Thursday, January 30, 2020

The Best Books of 2019

In the order which I read them.




Snap.  Belinda Bauer.  Picked it because it was on the Man Booker Long List and one of the reviews said Bauer was heir to the great Ruth Rendell.  Can't remember the details of the story, except that it's about a cold-case murder and a series of crimes that happen in the present.  It's really good for people who like these sorts of things.




A Fifty Year Silence:  Love, War, and a Ruined House in France.  Miranda Richmond Mouillet.  
Another reconstruction of a family history.  In this case the search centers on a house in France which Mouillet's grandparents bought shortly after the end of World War II then left five years later, never (except for one brief encounter) speaking to each other again.  The search for the story of her grandparents takes her not only to letters, archival material and secondary sources, but also the house itself.  This, as some of you know, is one of my favorite genres. 



The Vegetarian.  Han Kang. A very quiet and enigmatic book about a woman's life in South Korea.  A controlled and ordinary life is interrupted by violent nightmares involving blood and brutality, causing Yeong-hye to increasingly withdraw from the life she is expected to lead.  This withdrawal is figured in the act of becoming a vegetarian and eventually becoming anorexic:  a Bartleby-like act of passive denial.  Mysterious and disturbing examination of the nature of submission and subversion.




When Breath Becomes Air.  Paul Kalanithi.  An astonishing memoir by a young neurosurgeon who is diagnosed with terminal lung cancer at the age of thirty-six.  Kalanithi narrates his voyage from young medical student to a decade of training as a neurosurgeon to the unexpected reality of being a patient himself, facing death.  It is a beautifully written book, and despite its grim story, a beautiful reflection on how to make meaning in a life.





Transcription.  Kate Atkinson.  This is the third in a set of novels which Atkinson wrote about World War II.  Although the first two--Life After Life and A God in Ruins--contain a common set of characters who are not a part of the third, Transcription, I still think they go together.  Partly because they are all about World War II in England, and partly because each one plays its own intricate narrative trick.  Transcription seems to be a more conventional narrative, until you get to the end and realize you have to read it all over again to figure it out. 

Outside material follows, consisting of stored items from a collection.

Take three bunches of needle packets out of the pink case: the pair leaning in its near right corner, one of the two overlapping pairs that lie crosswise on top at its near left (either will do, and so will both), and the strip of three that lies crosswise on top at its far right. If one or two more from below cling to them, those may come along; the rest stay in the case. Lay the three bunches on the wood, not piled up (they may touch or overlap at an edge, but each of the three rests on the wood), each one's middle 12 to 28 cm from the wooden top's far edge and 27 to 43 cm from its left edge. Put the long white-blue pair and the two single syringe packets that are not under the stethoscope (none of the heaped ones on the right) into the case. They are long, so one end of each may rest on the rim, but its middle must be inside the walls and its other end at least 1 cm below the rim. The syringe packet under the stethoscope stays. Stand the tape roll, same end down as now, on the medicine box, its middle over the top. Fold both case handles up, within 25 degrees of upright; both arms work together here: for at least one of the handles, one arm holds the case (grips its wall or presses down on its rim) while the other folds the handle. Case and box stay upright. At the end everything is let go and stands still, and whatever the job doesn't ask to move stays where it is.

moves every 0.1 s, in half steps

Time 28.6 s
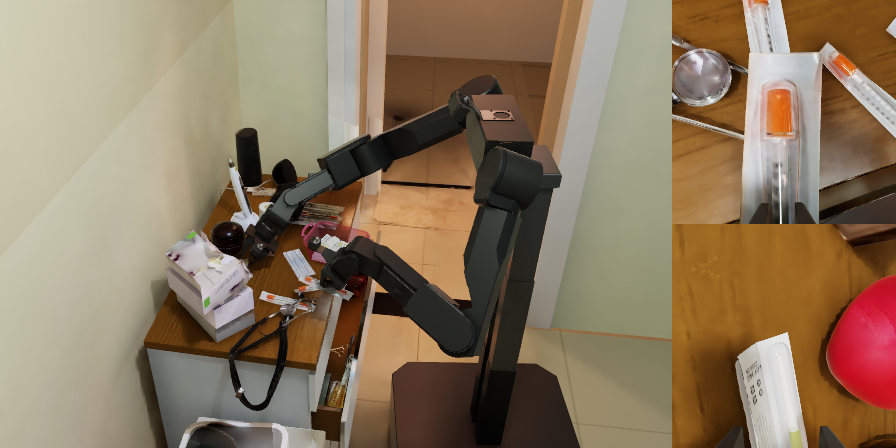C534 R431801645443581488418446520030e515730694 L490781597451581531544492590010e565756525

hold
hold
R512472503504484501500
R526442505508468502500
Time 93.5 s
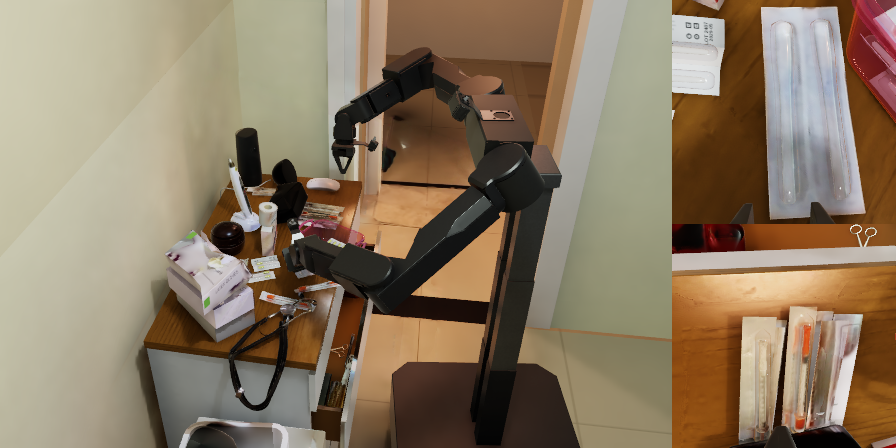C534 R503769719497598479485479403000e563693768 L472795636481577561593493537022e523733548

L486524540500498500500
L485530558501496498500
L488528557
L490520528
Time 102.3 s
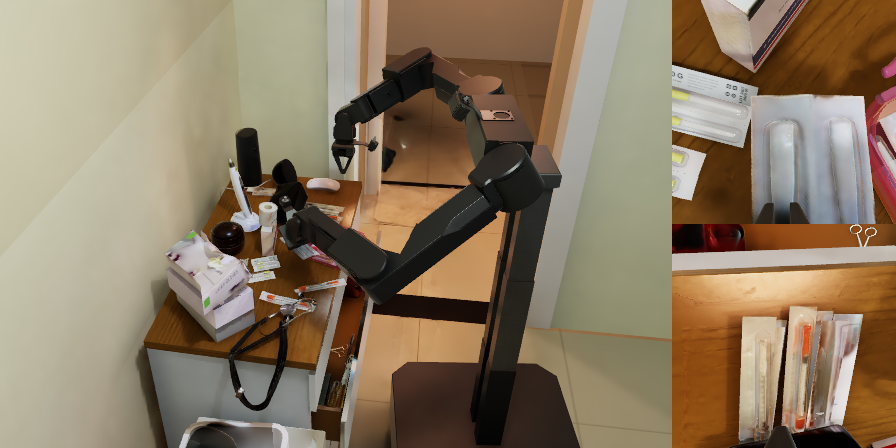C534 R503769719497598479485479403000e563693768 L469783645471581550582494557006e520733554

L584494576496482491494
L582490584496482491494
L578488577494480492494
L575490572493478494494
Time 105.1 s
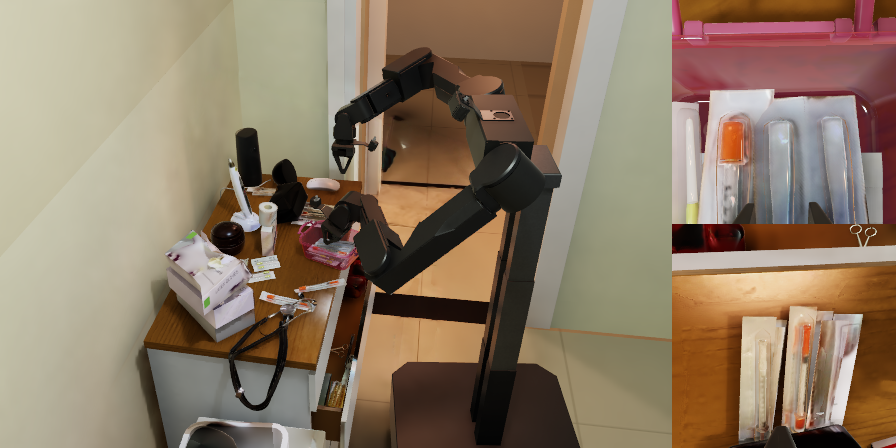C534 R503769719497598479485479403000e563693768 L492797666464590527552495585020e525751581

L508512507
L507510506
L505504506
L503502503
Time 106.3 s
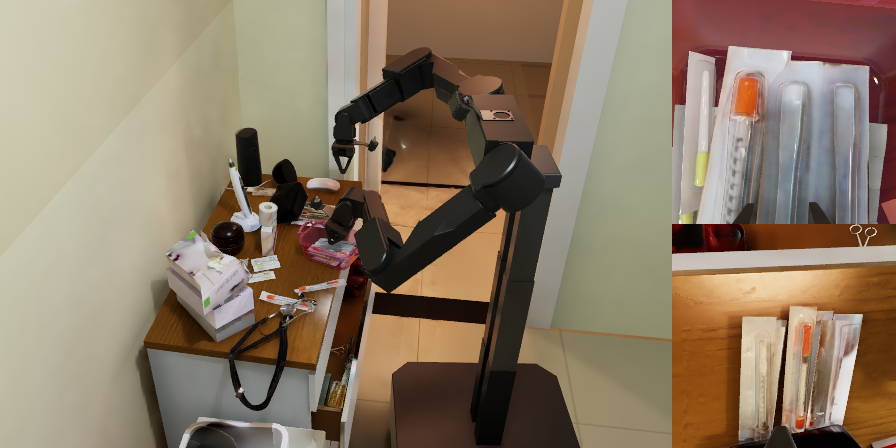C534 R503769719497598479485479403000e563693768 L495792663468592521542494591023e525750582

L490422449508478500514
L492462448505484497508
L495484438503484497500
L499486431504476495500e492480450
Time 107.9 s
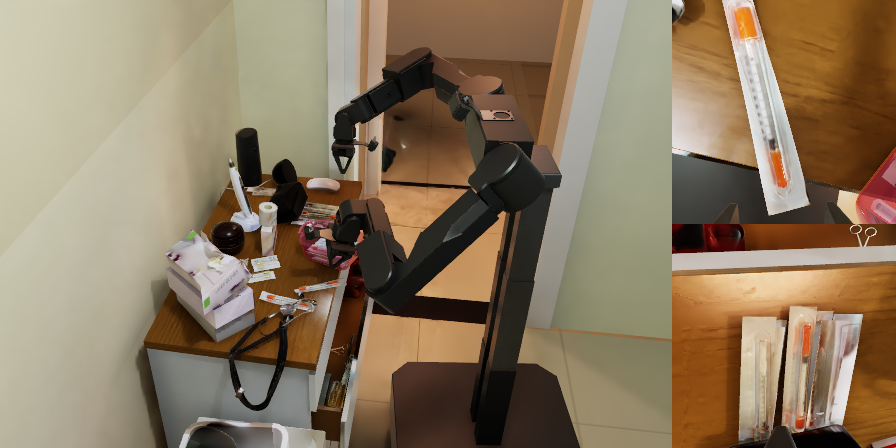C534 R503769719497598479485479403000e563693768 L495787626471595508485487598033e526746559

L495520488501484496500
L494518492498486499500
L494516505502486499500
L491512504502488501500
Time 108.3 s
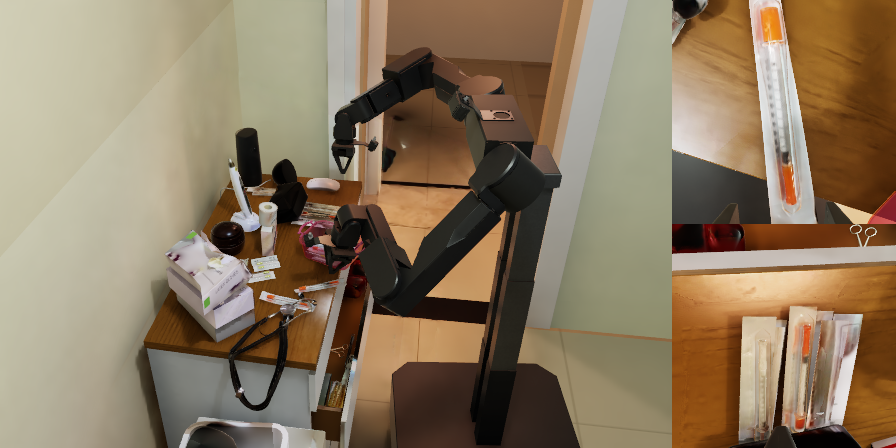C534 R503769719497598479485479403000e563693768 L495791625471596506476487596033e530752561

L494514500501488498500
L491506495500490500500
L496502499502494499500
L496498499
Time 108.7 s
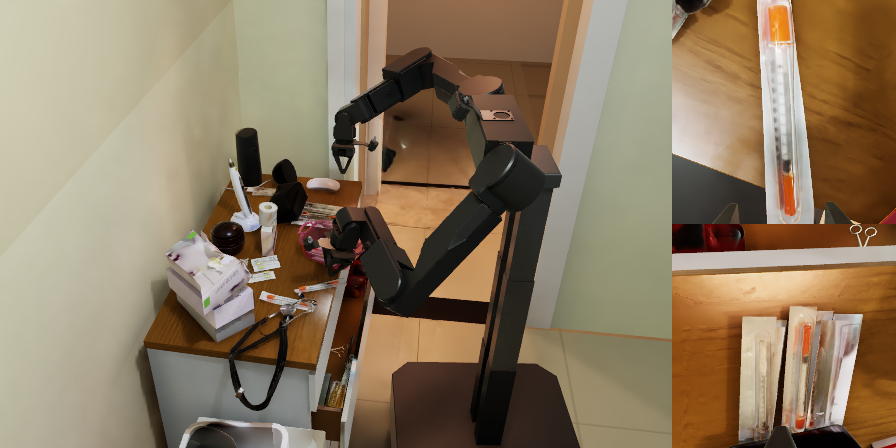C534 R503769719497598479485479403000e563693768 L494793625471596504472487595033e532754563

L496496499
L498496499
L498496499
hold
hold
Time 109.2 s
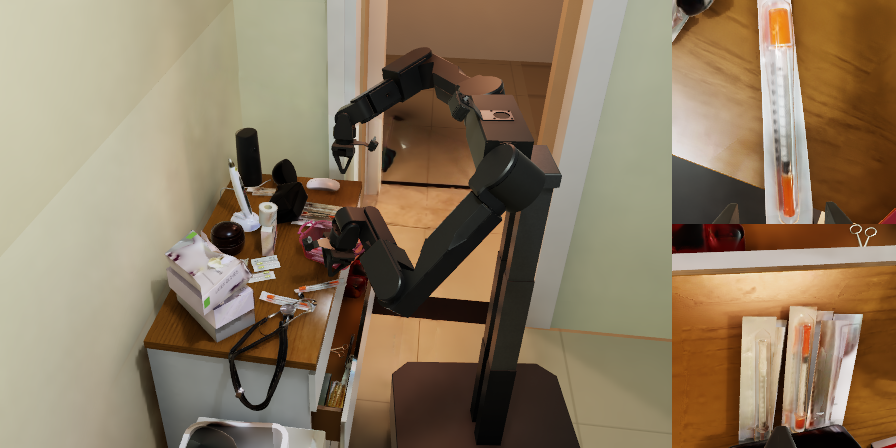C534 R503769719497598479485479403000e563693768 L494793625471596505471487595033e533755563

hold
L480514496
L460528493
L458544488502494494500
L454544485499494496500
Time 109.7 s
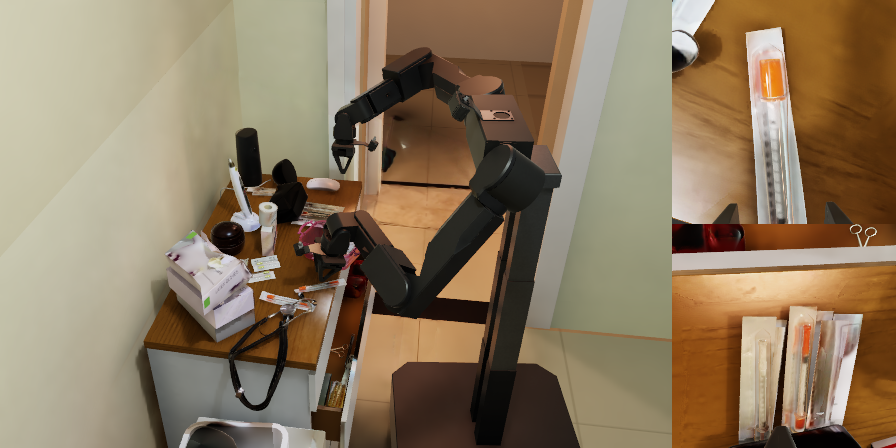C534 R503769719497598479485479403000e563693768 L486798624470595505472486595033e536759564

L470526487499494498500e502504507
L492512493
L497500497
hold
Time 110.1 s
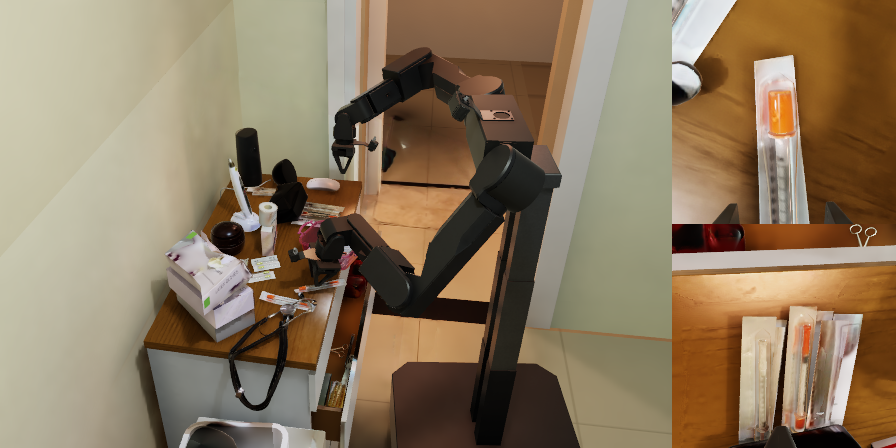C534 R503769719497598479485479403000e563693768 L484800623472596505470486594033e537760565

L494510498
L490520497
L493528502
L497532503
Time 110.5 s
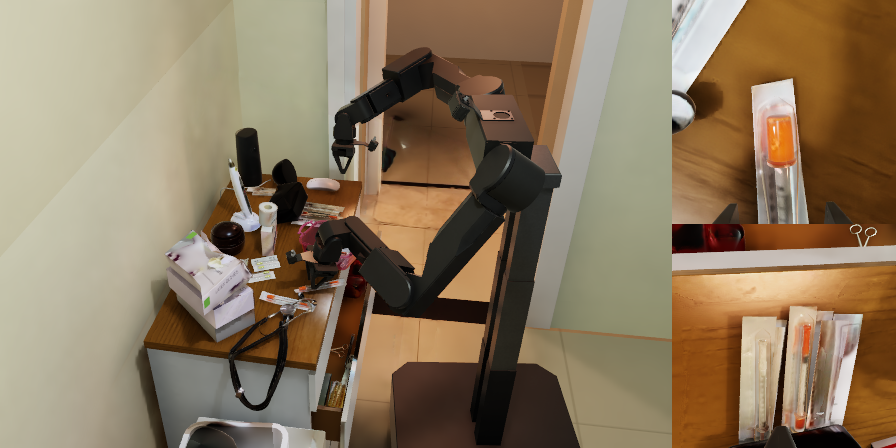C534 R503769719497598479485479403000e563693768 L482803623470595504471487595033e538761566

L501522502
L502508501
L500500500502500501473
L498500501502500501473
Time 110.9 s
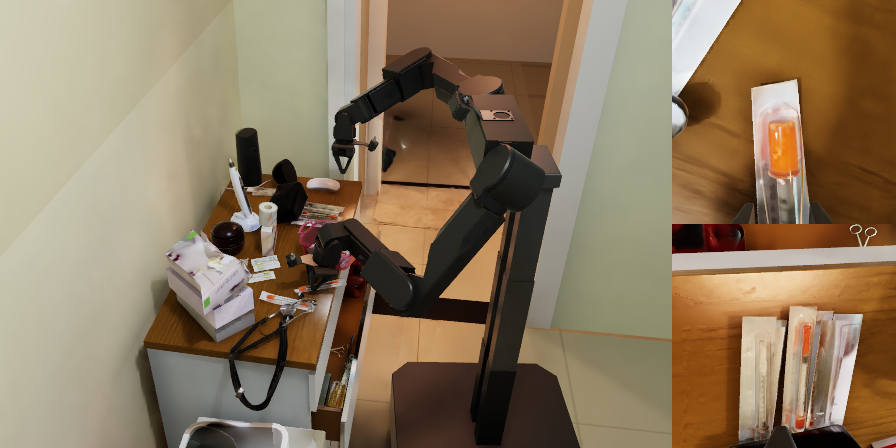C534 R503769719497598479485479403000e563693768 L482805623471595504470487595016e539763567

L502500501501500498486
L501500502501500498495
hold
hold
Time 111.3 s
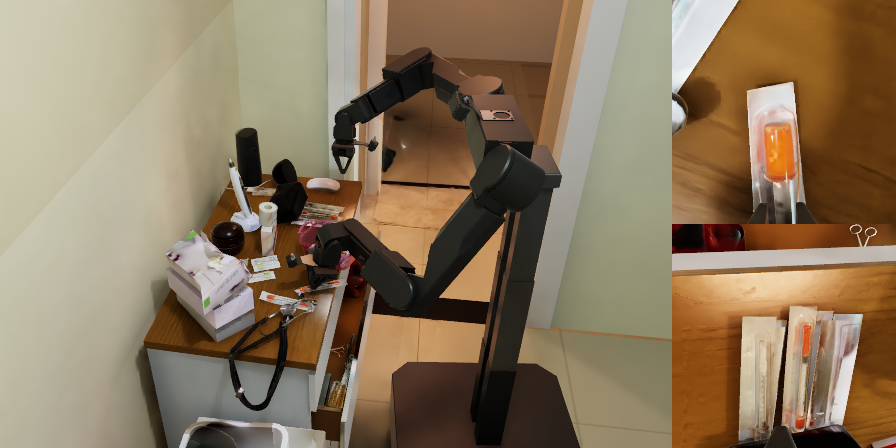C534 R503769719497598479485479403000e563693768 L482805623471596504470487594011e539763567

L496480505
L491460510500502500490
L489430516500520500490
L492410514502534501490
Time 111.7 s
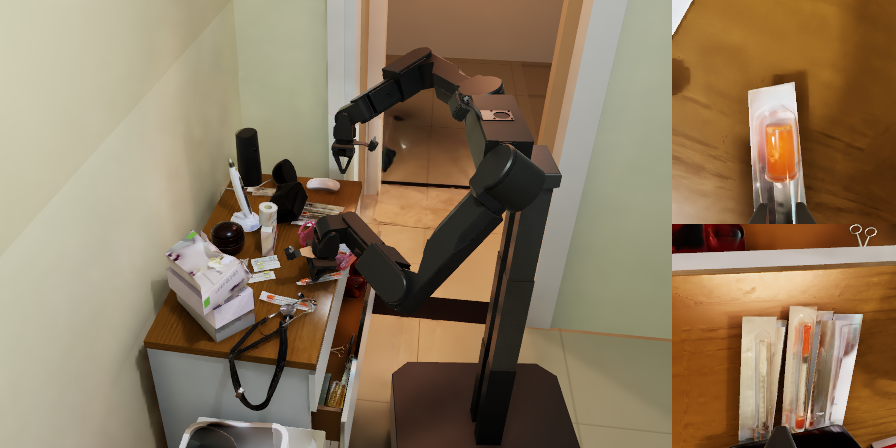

Moby Dick.  Herman Melville.  This was Tony's and my book of the summer.  One in a list of books we read long ago as students and are now trying to read them not as sites of scholarship but as novels.  I had actually read Melville "to death," I feared, as I spent one year of my Ph.D. preparing to take an exam in Herman Melville and read Moby Dick about 4 times in that  year.  Returning after about 70 years, I found the book both familiar and unexpected.  There were parts and passages deeply engraved in my memory and others that gave me a thrilling sense of the new.  The Ahab passages are those that stuck most closely to me: his dramatic soliloquies and actions.  But I newly appreciated all the "whale stuff," this time.  I realized that the power of Ahab's moments were more dramatically realized because they came in the midst of so much more.  If the book were only the parts I most remembered, I don't think I would have remembered them so powerfully.  (If that makes any sense.)



A Tree Grows in Brooklyn.  Betty Smith.  Read in the wonderful Copper Harbor MI book club "Simple Pleasures," run by Lloyd Wescoat who owns the wonderful little bookstore Grandpa's Barn.  The group read the book because a travelling exhibition of the works of Jacob Riis, particularly his photographs of poverty in New York, was opening at the Keweenaw National Park building in Calumet MI.  Although Smith's book is set later than Riis's pictures, it had a strong connection.  This was a book I read countless times as a child, and it was a great treat to return to it.




Trieste and the Meaning of Nowhere.  Jan Morris.  I read this because we were visiting Trieste for the second time.  The first time I went I had no idea of what it was or what it offered.  I returned this year for a second visit because I realized Trieste was remarkable example of a polyglot, dialogic city whose identity was contested in rich and interesting ways.  Morris's book helped make me understand that  She is a tremendously gifted "travel writer."




Agent Running in the Field. John Le Carre.  I keep thinking, well this is the last Le Carre (and I've read all the others), but he keeps surprising me.  He is so prescient and presents the hazy conflicted morality of spies, even all the apparatus has pretty much disappeared. 

PS  Tomorrow we are off to Budapest for two months, so I hope my blog picks up as life there is more interesting than life here!


1 comment :

  1. The reading group here was talking about doing A Tree Grows in Brooklyn, which I have avoided my whole life out of a decided but ungrounded prejudice. Maybe I need to reconsider.